Mindful eating and hypocrisy

I dipped my spoon into my soup and slurped the creamy goodness noisily. I crunched my piece of toast, delighting at the way it broke into chunks in my mouth… And then crumbs spilled all over my keyboard and I very nearly knocked the bowl of soup over trying to clean it up.

I eat lunch at my desk. I know, it’s not great. I choose to forgo my lunchbreak so that I can finish work half an hour earlier and eat afternoon tea with my son instead… I know it doesn’t make it okay that I eat lunch while sifting through emails, more often than not making everyone in my open-plan office hungry by wafting food smells around, but at least I have some mindful eating in my day.
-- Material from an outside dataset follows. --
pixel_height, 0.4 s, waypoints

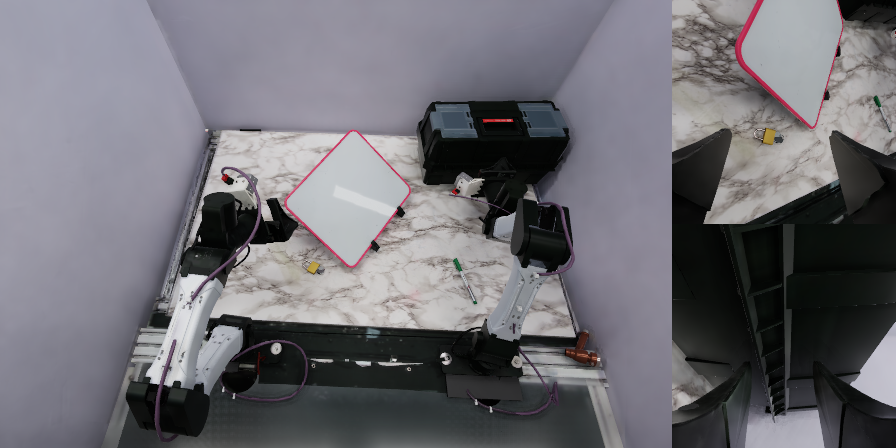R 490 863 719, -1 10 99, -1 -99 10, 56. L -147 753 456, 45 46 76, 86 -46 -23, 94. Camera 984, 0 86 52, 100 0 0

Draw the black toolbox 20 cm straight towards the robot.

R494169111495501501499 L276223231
I often bleat on about mindful eating and I do feel like a bit of hypocrite because I don’t practice what I preach at lunchtime, but that doesn’t make me wrong. It just makes me normal. We don’t always have the time (or inclination) to eat mindfully, but I still think we should strive to eat mindfully when we can.
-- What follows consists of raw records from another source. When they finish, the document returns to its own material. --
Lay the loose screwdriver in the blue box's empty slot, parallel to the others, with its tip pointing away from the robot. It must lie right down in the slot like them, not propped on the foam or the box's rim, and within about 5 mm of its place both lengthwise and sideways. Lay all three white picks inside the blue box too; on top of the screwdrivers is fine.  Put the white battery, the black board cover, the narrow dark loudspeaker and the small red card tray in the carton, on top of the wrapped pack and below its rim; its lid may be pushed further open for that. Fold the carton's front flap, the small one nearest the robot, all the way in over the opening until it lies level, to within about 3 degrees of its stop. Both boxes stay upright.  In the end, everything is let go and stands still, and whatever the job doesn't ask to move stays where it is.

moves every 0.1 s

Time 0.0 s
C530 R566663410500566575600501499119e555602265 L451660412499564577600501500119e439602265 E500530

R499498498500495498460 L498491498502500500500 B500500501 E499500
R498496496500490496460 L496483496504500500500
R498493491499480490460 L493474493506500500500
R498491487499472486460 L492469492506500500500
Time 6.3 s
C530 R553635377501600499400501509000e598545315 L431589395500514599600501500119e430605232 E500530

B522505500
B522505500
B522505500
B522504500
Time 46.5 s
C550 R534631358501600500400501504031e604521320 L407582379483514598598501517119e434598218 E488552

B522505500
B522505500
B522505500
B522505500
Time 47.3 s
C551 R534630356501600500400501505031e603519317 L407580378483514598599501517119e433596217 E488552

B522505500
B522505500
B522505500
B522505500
Mindful eating is eating with awareness. That sounds kind of vague and new-agey but basically it means actually focusing on your food when you’re eating. It’s about enjoying your meal! No counting calories or judging yourself over your food choices, just appreciating your food. People who eat mindfully tend to savour their food more, choose more nutritious foods, and eat less than those who don’t. It’s not exactly rocket science to figure out why: they take their time over their meal instead of shovelling food in while multi-tasking.
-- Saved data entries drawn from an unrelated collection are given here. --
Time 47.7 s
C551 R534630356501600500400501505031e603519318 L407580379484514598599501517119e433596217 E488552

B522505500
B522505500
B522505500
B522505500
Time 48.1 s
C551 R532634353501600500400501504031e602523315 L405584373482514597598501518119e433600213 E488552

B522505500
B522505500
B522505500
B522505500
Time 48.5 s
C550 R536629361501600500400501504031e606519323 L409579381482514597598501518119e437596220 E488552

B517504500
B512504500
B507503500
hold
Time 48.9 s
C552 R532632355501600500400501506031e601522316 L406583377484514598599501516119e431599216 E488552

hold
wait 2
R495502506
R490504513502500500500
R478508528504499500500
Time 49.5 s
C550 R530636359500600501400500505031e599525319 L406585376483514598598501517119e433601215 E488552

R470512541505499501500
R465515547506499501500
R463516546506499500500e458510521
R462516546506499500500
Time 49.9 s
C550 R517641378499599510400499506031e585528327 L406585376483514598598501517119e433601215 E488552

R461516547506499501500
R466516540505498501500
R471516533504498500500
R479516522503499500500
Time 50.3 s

So, how do you eat mindfully?

  • Sit down to eat. Don’t stand at the pantry or hover over the bench. Actually take your food to the table.
  • Put your food on a plate, even if it’s just a small snack. There’s something about this that makes food infinitely more enjoyable. It’s why I tip chips into a bowl instead of eating them out of the packet – they just taste better that way.
  • Turn off distractions. Put your phone away, turn off Netflix. That stuff detracts from the food. You can’t focus on your delicious snack if you’re scrolling Instagram.
  • Take your time. This allows your brain to catch up with your stomach and let you know when you’re getting full. If you find it hard to slow down (you might be like me and have grown up with three brothers – if you didn’t eat it quickly, you didn’t eat!), try putting your knife and fork down and having a sip of water between mouthfuls.
  • Bring all your senses to the meal – see, smell, listen, feel and taste your food. Try this out with a piece of chocoalte. Imagine you’re trying it for the first time. Smell it, listen to the snap as you take a tiny bite, feel it melting on your tongue. I guarantee it’ll be more delicious than if you scoffed it down.
  • Appreciate your food – think about the work that went in to getting that food on the table. The people who grew it, picked it, prepared it, cooked it. Be grateful for your food.
  • Share food with loved ones. This isn’t mindful eating, stritcly speaking, but it sure is important, and it can help the process of eating mindfully because you’ll probably sit down to eat together and take your time over the meal. Plus, eating together is wonderful in and of itself.

It may not be for all meals and snacks of the day, or for all days of the week, but I hope you have the ability to carve out some time for mindful eating somewhere. Not only will you appreciate and enjoy your food more, you’ll also save yourself the hassle of spilling soup all over your keyboard.